Target Data Element - Ignore Suffix
Specify the suffix of target data element names to ignore and match the rest of the target data element names with source data element names.
Prefixes and suffixes that you specify can contain alphanumeric characters, underscore (_), and hyphen (-).
Examples:
- To match the source data set, "STG_CUSTOMER", with the target data set, "CUSTOMER", specify "STG_" in the Ignore Prefix field for the source data set.
- To match the target data set, "TMP_ACCOUNT_STG", with the source data set, "ACCOUNT", specify "TMP_" in the Ignore Prefix and "_STG" in the Ignore Suffix fields for the target data set.
- To match the source data element, "CUSTOMER_LND", with the target data element, "CUSTOMER", specify "_LND" in the Ignore Suffix field for the source data element.

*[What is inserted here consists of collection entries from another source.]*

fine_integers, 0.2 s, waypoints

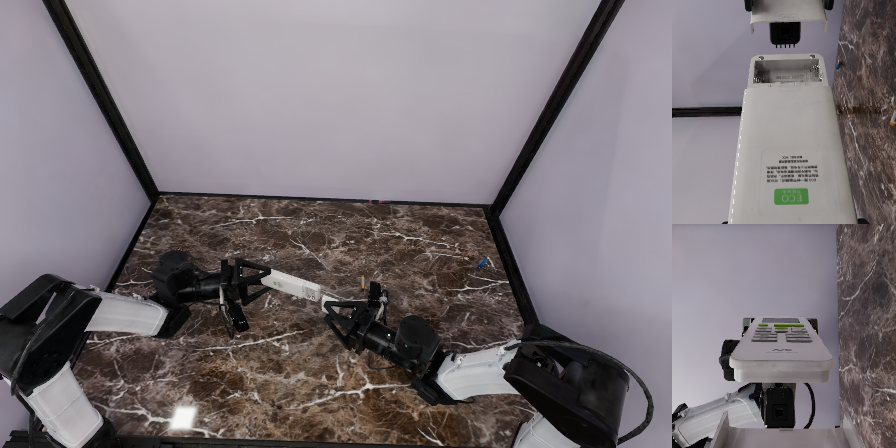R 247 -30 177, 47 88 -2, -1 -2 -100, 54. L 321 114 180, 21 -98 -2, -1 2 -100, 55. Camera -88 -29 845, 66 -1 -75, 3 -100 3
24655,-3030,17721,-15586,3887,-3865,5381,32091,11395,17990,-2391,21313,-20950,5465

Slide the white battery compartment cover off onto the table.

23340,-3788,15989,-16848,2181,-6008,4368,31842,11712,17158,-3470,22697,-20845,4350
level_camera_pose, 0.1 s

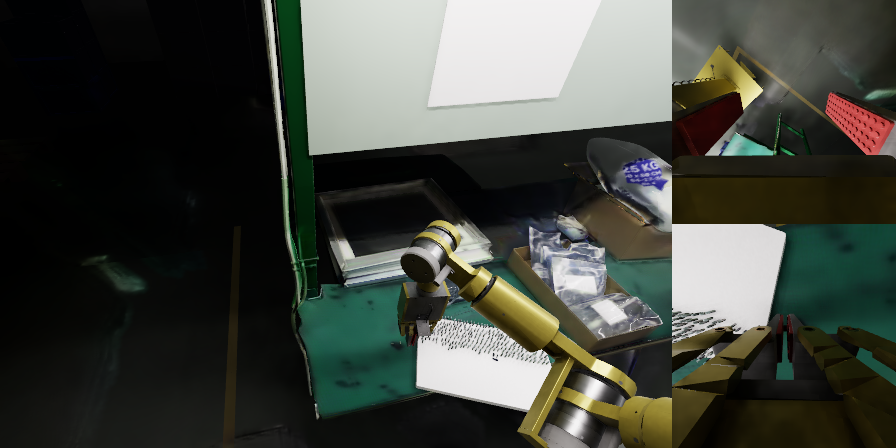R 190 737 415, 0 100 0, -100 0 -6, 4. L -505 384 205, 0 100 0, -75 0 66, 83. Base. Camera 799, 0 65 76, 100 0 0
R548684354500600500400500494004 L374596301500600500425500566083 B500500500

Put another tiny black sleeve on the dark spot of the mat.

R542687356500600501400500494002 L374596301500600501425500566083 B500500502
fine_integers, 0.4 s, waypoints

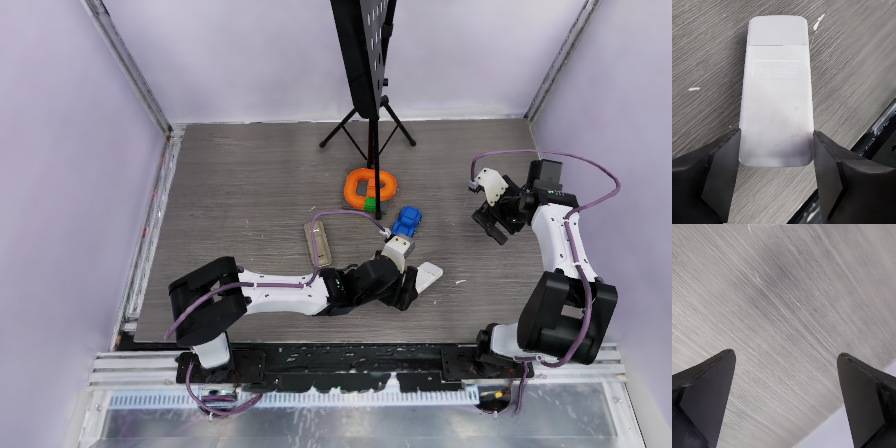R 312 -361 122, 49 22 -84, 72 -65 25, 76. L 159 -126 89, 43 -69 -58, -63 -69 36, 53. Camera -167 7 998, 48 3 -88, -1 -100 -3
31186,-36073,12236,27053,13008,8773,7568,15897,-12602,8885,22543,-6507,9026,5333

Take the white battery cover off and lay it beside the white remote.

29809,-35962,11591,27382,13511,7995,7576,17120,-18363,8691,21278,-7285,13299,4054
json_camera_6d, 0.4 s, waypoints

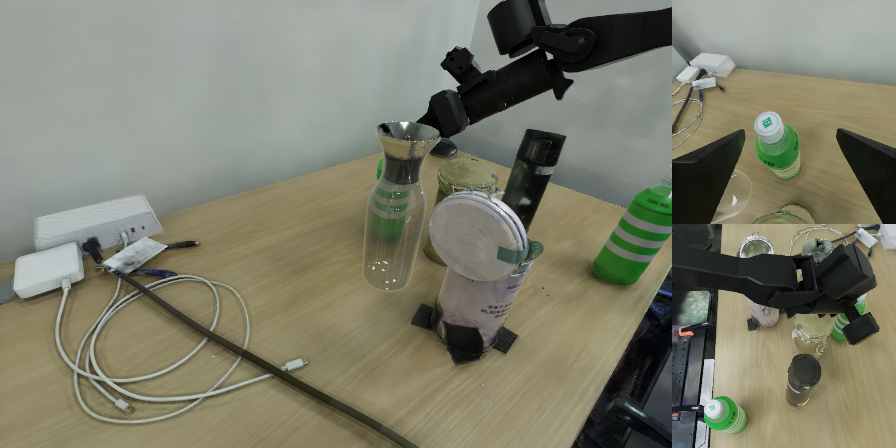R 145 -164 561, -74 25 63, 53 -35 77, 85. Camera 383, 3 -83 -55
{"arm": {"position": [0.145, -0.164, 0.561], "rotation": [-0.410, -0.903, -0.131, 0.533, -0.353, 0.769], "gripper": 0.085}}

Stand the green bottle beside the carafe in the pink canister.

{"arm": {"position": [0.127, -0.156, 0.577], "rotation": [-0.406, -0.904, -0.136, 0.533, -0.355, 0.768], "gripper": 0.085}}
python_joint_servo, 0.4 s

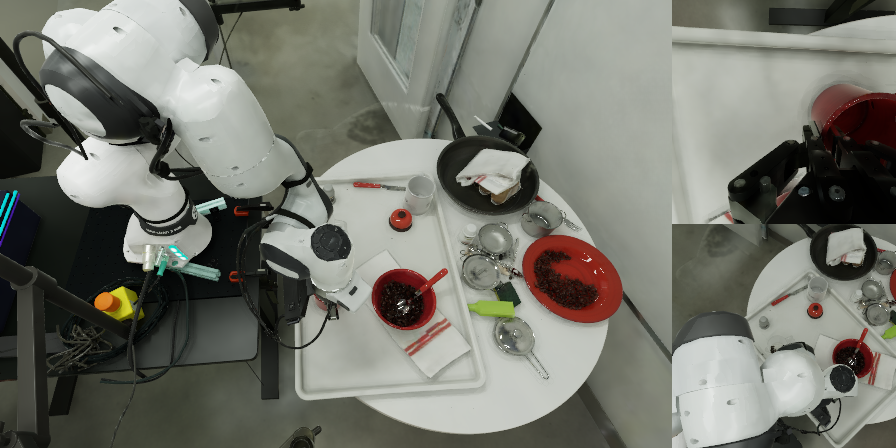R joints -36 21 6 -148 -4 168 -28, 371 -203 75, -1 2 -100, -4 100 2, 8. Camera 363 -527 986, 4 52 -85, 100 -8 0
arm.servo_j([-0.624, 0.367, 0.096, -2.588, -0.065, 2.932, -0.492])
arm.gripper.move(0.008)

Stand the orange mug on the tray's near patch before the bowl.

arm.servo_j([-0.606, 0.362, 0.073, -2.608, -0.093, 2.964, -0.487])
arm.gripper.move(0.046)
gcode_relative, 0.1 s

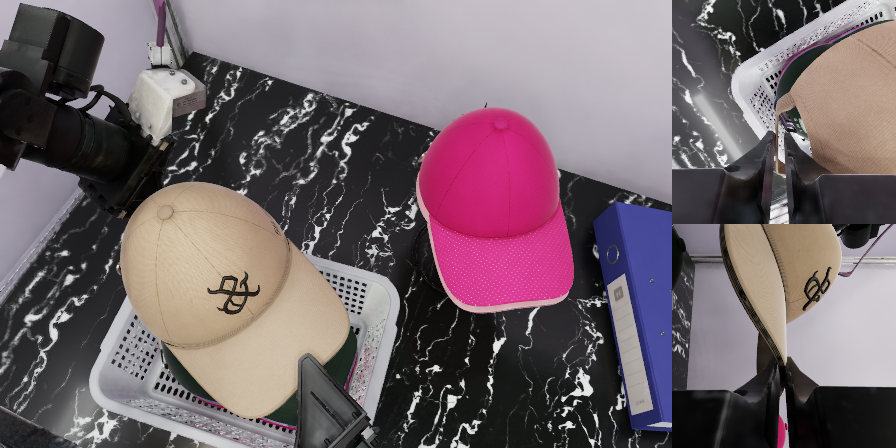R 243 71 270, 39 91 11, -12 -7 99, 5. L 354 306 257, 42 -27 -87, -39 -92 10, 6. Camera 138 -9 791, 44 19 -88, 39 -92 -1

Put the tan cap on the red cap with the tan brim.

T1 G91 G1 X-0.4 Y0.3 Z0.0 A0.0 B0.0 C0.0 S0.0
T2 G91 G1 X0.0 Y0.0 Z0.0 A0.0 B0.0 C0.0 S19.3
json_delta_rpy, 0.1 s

- To match the target data element, "TMP_CUSTOMER_LND", with the source data element, "CUSTOMER", specify "TMP_" in the Ignore Prefix and "_LND" in the Ignore Suffix fields for the target data element.

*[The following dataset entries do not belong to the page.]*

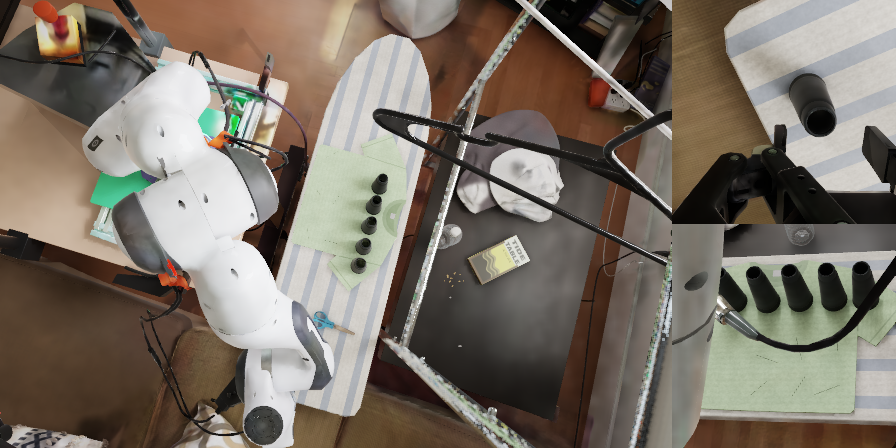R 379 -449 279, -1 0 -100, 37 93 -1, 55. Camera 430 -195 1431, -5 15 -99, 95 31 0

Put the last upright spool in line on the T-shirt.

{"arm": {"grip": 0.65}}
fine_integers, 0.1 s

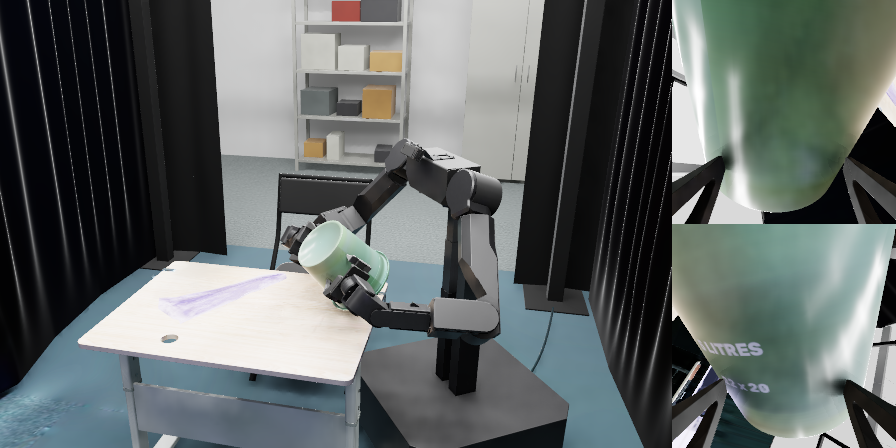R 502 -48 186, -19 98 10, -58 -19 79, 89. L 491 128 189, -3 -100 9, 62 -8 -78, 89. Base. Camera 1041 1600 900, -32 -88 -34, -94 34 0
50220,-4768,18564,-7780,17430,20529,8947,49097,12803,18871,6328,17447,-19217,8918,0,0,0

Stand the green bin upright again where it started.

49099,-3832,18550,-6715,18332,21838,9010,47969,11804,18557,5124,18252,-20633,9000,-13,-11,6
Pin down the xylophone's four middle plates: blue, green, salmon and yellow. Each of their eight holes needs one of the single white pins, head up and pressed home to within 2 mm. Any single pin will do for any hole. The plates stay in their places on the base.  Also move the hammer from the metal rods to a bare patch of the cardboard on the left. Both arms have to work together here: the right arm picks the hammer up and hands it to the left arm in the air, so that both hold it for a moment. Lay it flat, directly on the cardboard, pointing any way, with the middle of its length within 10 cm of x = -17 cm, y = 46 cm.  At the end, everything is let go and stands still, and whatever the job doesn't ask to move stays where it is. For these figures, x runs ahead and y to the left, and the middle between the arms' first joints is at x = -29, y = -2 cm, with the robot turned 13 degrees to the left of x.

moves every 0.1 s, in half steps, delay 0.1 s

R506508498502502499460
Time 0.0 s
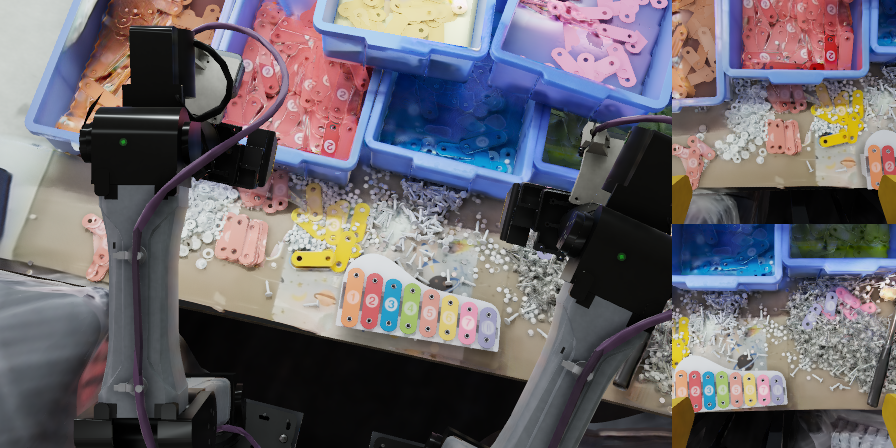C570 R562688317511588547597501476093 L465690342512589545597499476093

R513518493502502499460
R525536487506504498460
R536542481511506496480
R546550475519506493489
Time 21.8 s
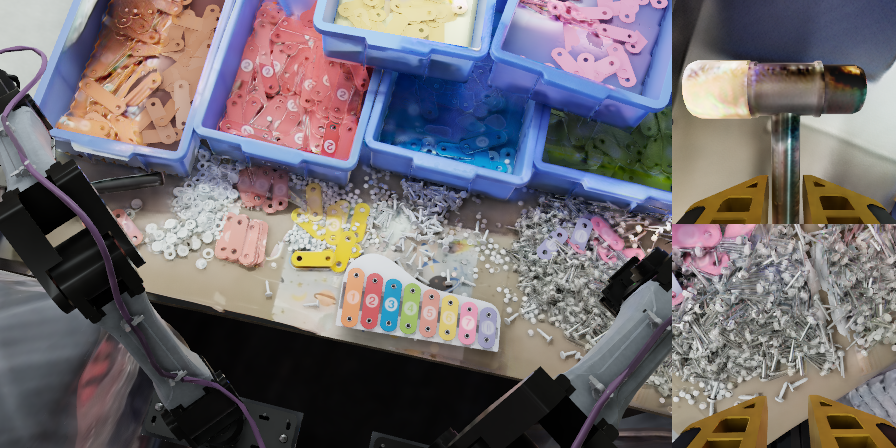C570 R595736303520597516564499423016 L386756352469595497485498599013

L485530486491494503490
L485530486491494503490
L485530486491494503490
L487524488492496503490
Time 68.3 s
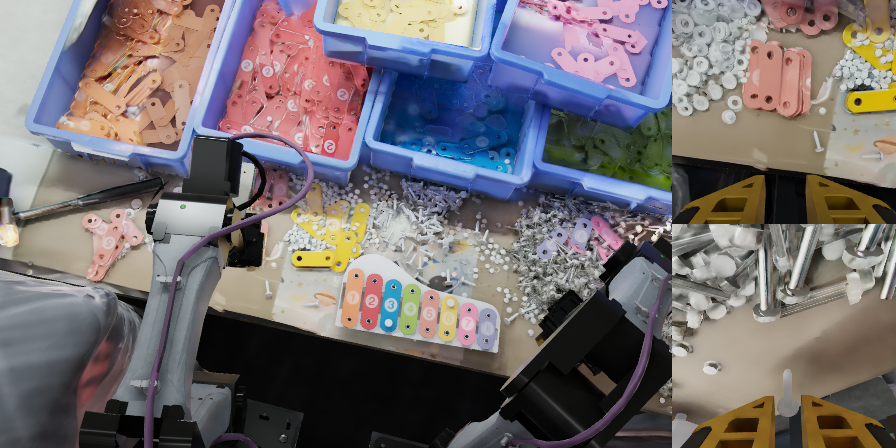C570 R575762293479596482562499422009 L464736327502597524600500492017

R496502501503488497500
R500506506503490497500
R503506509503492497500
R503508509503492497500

Note: If you don't select an asset type, you can't enter a prefix or suffix. In such cases, the lineage generation job searches for and matches exact source and target asset names.
7If you choose the Expression rule type, construct an inclusion rule using expressions.
The following image shows the Linking Method tab with the Expression rule type selected:
You can use a combination of attributes, operators, functions, and comments to define an inclusion rule. You can type your expressions directly and view autocompleted suggestions as you type your expression in the editor. Expressions are created using a Spark SQL-based language. Expression values cannot exceed 5000 characters.
You can use the following components to construct an inclusion rule:
- Attributes: Attributes can be source data set, source data element, target data set, and target data element values that you obtain from the catalog. Values are case-sensitive.
Example: srcDataElement.name == 'email'
- Operators: Use operators to compare values of columns. For example, you can use an equality operator to check if the names of two columns are the same.
- Functions: Use functions to calculate values and manipulate data. For example, a function can be changing a name to all upper case or lower case using the upper or lowerfunctions.
Other supported functions include, but are not limited to:
▪ replace
▪ regexp_replace
▪ regexp_match
▪ substring
▪ length
Example: replace('EMPLoyee', 'oyee', 'OYEE')
- Comments: Use comments to summarize the constructed inclusion rule.
Example: /* source data element is changed to lowercase */
Example of a valid inclusion rule:
srcDataElement.name == tgtDataElement.name and srcDataSet.name == tgtDataSet.name
/* The source data element name must be the same as the target data element name, and the source data set name must be the same as the target data set name. */
Important: Construct expressions with both data sets and data elements to avoid generating unnecessary catalog source links.
8Click Validate to validate your expression.
If the validation is successful, a success message appears.
9To save and run the configuration, click Save and then Run.
A Lineage Generation job is created to link catalog sources and to generate catalog source links. Check the status of the job on the Monitor page.